I can't fathom why they shop at stores where the clerks look at me like I am so kind of roach that needs to be squished. I pick at my vegetarian lunch- another source of friction between me and my friends. My friends and I do not see eye to eye.

I survey the coffee shop where I am playing. It's a good turn out. I see a couple of people who I recognize for some of my other gigs. I do have a bit of a fan base. The intro to my first song comes on. I grab the mike and start singing. For the first time that day I don't think about mike or the flaws of my friendship. I just sing. To me a song is like an ocean. I listen to the rise and fall of the waves that carry my voice. The song ends all to soon. "I would like to thank you all for coming out today. I really love to be able to perform for you guys." They cheer in response and I start the next song.

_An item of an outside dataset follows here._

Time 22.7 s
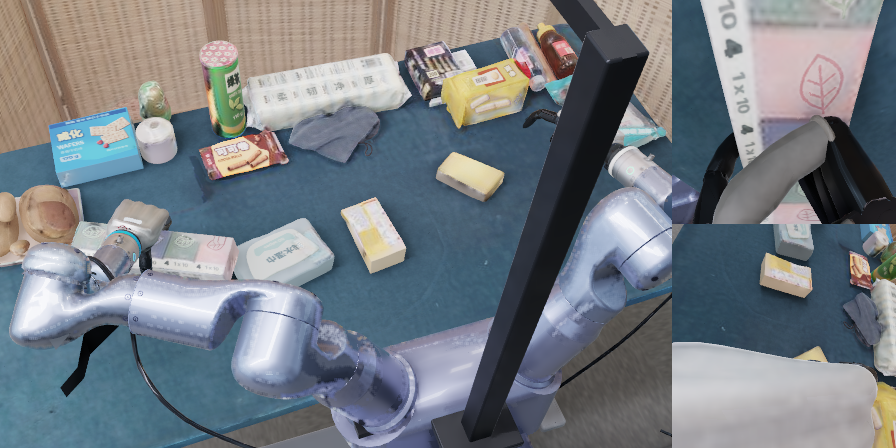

When I finish my performance I'm covered in sweat. A boy in dark features walks up to me. I gasp because I recognize his face. He has a baseball cap on but if anyone really took the time to look at him they would know him immediately. Because he is Zayn Malik.

"You were really good.", He says. I rack my brain for something witty or clever to say but what comes out is "Don't you have some super-famous place to be? I mean it's not that I'm not thrilled you're here- this is coming out wrong. I'll start over. Hi, I'm Megan Flanagan. Thank you for your support." He laughs but I barely process it because I am still kicking myself for being so stupid.

"Look my band is looking for an opener. You seem to connect with the crowd well. I like your style. Would you grab dinner with me and we can talk." I relax. I love music and I can talk about it for hours. It doesn't matter if you are the queen of England I can talk your ear off once you get me going. "Sure. Do you have a car? I rode my bike here and I can always get it later."

I'm probably the only 18 year old without a drivers license. It just happens when I get behind the wheel. Speed limits just don't agree with me. He walks me to a car which has a rental drivers plate. Which makes sense because it's not like you can take a car with you on tour. On the way we talk and Zayn is surprisingly easy to talk to. His sense of humor is dry and witty. By the time I get to the restaurant the culture shock of talking to an international pop star has worn off. We pull up into a sparsely populated Denny's.

"Can I ask you a question", I say.

"Sure", he shrugs.

"What's it like being an international superstar?", I am honestly curious.

"It's like being a superstar but it's international."

And though I didn't realize it I think that's the first time I fell in love.